The United States has repeatedly warned Americans not to travel to Ukraine or participate in the fighting, and the State Department's travel advisory for Ukraine warns that there are reports of Russian singling out U.S. citizens in Russian-occupied areas of Ukraine for detention, interrogation, or harassment.
"We have been incredibly clear that traveling to Ukraine, choosing to participate in the fighting there, has a very real risk of capture, of death, of bodily harm, and that continues to be our assessment," Patel said, again warning Americans not to travel to the country.
Reed was freed by Russia in a prisoner swap in April 2022 in exchange for Russian pilot Konstantin Yaroshenko. The release took place amid fraught relations between the United States and Russia over the war in Ukraine.
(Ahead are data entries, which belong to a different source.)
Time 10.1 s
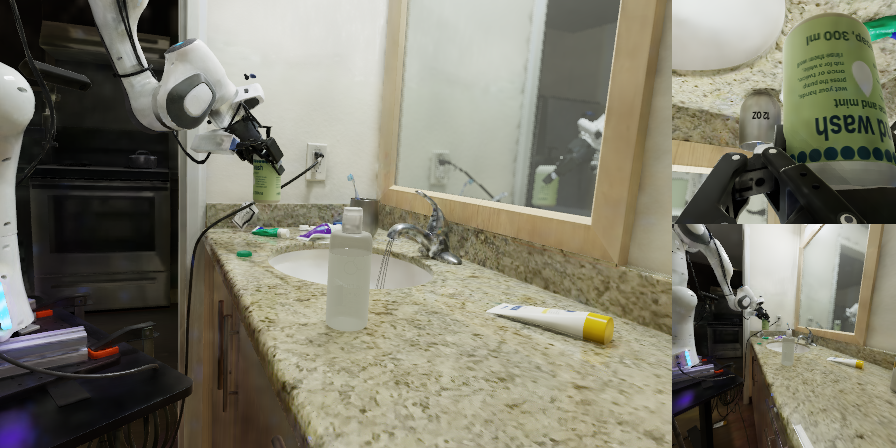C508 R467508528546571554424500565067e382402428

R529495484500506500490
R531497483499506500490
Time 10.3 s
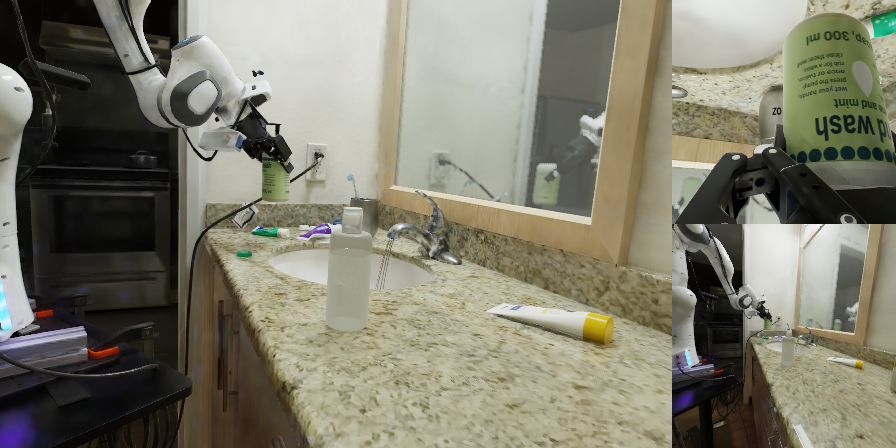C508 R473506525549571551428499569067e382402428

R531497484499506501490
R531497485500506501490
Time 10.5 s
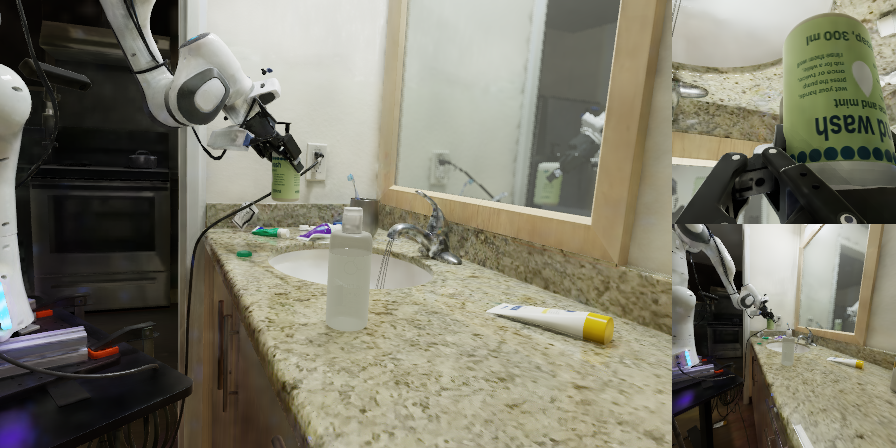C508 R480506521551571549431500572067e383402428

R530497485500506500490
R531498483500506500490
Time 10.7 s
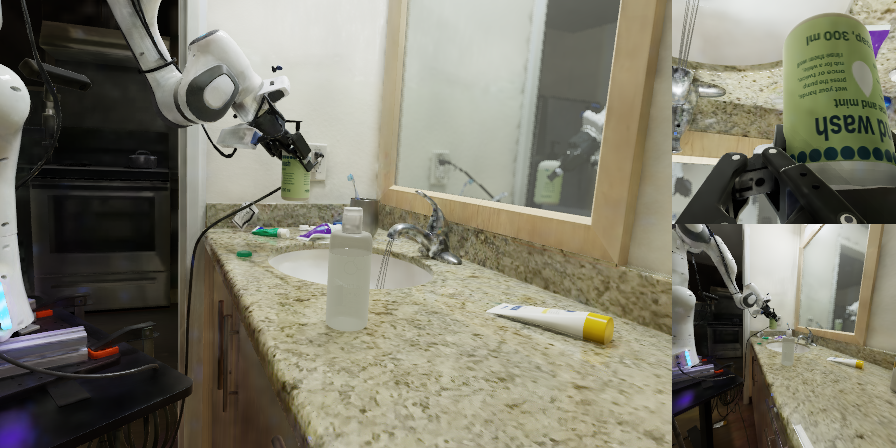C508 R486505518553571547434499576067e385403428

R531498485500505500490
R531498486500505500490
Reed was convicted in Russia in 2019 of endangering the lives of two police officers while drunk on a visit to Moscow. The United States called his trial a "theater of the absurd."
Yaroshenko was arrested by American special forces in Liberia in 2010 and convicted of conspiracy to smuggle cocaine into the United States. Russia had proposed a prisoner swap for Yaroshenko in July 2019 in exchange for any American.
The United States has said it is working to free other Americans held in Russia, including Paul Whelan, also a former Marine, and Evan Gershkovich, a Wall Street Journal reporter.
U.S. basketball star Brittney Griner was freed last December in a prisoner swap for Russian arms dealer Viktor Bout.